I recently wrote an article on PPSK, something I consider to be one of the best features of Extreme Networks’ XIQ. After reading it through, I realized I might need to take a small step back and explain a little more about where PPSK came from and why it was so useful in resolving issues that people face on their network.
What is a PPSK?
A PPSK is a Private Pre-Shared Key. If you’re familiar with wi-fi networks you’ll know what that means. If you’re not, here’s what a pre-shared key is and why a private version is a good thing.
You probably already know what a pre-shared key is as you’re almost certainly using one at home. WPA2 or a static PSK SSID is what your BT Home Hub (other broadband service providers are available) is broadcasting. Simply put, a PSK is a multi-character passphrase used to get a client device (laptop, tablet, phone etc.) onto a wi-fi network. This is very useful as it’s simple to understand and most, if not all, devices accept this method to get onto the network. So, if such a simple way exists to get onto a wi-fi network why do we need anything else?
On a simple PSK SSID, all of the devices connected use the same key. This is great for new people connecting for the first time, but what about if someone leaves or if someone loses a device? In those scenarios, the simple PSK that everyone is using should be changed. In turn, this means everyone needs to change the key on all of their devices.
If all users are using the same key, this also means that all users are on the same user profile with the same VLAN, the same firewalling policies and the same traffic settings. Whilst you probably don’t care when there are a handful of devices on your home network, this doesn’t scale when you have hundreds or thousands of devices to support. It also doesn’t help if you need to troubleshoot a specific device.
If PSK doesn’t scale, what should you use in an enterprise network? This is where 802.1X/EAP comes in. This is the most secure authentication method. Each user gets unique credentials, where you can assign multiple user profiles to a single SSID. You can leverage RADIUS attributes to assign different groups different traffic settings, and if someone leaves or a device is lost you can change that individual credential without impacting everyone else on the network.
So, if 802.1X/EAP is so good why would we need something like PPSK? To start with, it can be tricky to deploy. Some devices do not accept this connection method and it wouldn’t work for a guest network. What we need is something that combines the simplicity of a PSK with the security and manageability of 802.1X/EAP. You guessed it - PPSK.

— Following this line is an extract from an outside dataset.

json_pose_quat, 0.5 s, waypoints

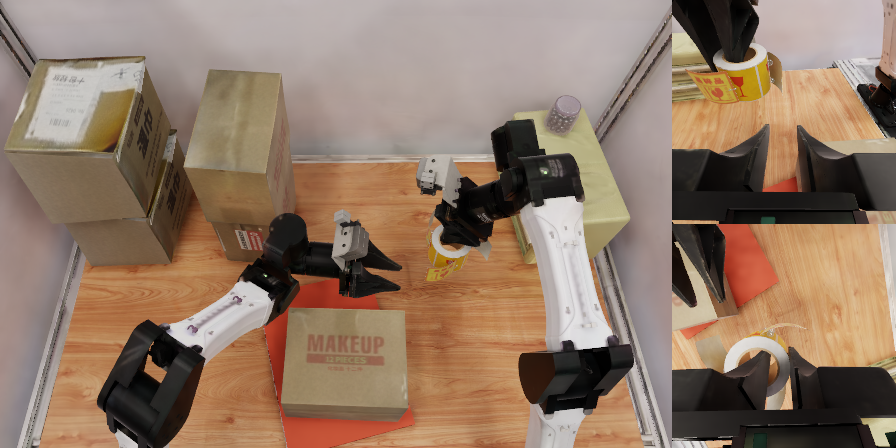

With a PPSK SSID you can assign unique credentials to each user and device, if someone leaves or a device is lost then you can change that one PPSK credential. You can assign multiple user profiles to a single SSID and you can leverage user groups to assign traffic settings on a user or device basis. PPSK is a connection method that almost all devices understand, so it’s easy to deploy, doesn’t require PKI, certificates or RADIUS services. Also, it solves the static PSK problem.
Sounds almost too good to be true. In reality, we’re just scratching the surface of the potential. In a future article we will cover how we can deploy PPSKs via numerous deployment methods (such as text / e-mail or kiosk) and how they can be deployed according to time-based policies for further granularity and better guest onboarding.